Israël a rejeté la responsabilité des dernières restrictions d’aide et de fuel pour Gaza sur la violation par le Hamas d’un cessez-le-feu de cinq mois en lançant des roquettes depuis de la Bande. Mais Israël est impliqué dans la rupture de l’accord : alors que le monde était distrait par les élections présidentielles aux Etats-Unis, l’armée a envahi Gaza, tuant six Palestiniens et provoquant les tirs de roquettes.

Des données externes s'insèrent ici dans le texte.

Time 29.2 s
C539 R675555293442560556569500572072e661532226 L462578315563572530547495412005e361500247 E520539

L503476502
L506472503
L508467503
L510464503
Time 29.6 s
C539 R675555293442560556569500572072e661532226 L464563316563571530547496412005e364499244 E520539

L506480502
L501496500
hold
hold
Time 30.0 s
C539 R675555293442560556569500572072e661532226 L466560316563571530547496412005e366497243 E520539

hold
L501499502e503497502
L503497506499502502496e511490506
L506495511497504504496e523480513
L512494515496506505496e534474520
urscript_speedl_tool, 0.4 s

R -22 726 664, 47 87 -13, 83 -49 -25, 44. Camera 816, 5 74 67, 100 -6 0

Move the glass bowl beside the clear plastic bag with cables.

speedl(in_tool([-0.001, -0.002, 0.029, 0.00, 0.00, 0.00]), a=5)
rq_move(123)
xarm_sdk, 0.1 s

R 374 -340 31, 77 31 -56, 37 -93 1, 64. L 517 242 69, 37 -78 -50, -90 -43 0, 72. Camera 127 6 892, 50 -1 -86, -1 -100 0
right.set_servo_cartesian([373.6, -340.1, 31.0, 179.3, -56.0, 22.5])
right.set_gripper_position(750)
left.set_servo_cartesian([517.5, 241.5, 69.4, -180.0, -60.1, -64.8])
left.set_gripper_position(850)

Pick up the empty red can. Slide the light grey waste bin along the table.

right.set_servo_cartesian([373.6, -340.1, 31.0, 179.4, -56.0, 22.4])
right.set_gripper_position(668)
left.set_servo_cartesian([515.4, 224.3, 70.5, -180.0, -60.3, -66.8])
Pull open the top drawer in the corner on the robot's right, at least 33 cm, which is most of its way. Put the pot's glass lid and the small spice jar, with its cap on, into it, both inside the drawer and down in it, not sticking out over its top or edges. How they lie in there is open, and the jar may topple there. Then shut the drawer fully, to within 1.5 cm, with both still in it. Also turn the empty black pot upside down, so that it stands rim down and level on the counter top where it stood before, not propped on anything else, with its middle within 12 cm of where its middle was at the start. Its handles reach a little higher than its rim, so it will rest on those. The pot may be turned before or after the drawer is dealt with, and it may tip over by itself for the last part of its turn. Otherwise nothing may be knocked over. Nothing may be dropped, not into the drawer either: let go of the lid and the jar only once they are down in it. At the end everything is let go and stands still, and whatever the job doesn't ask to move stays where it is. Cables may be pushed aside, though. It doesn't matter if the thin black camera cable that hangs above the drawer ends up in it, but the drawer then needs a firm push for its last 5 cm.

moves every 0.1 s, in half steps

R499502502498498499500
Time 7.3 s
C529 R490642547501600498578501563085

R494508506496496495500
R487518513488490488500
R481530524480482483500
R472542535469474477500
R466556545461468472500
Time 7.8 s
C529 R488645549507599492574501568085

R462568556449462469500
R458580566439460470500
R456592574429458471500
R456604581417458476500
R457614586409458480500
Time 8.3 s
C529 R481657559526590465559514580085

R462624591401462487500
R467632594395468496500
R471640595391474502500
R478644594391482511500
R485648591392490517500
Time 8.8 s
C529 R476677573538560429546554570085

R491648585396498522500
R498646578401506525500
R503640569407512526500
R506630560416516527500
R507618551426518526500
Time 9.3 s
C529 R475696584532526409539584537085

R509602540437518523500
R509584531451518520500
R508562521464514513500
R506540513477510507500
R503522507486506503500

La catastrophe humanitaire à Gaza n’a pas grand-chose à voir avec les dernières attaques de représailles entre le Hamas et Israël. Il y a environ un an, Karen Koning Abu Zayd, commissaire général de l’agence pour les réfugiés de l’ONU, a mis en garde : « Gaza est sur le point de devenir le premier territoire à être intentionnellement réduit à un état de misère abjecte. »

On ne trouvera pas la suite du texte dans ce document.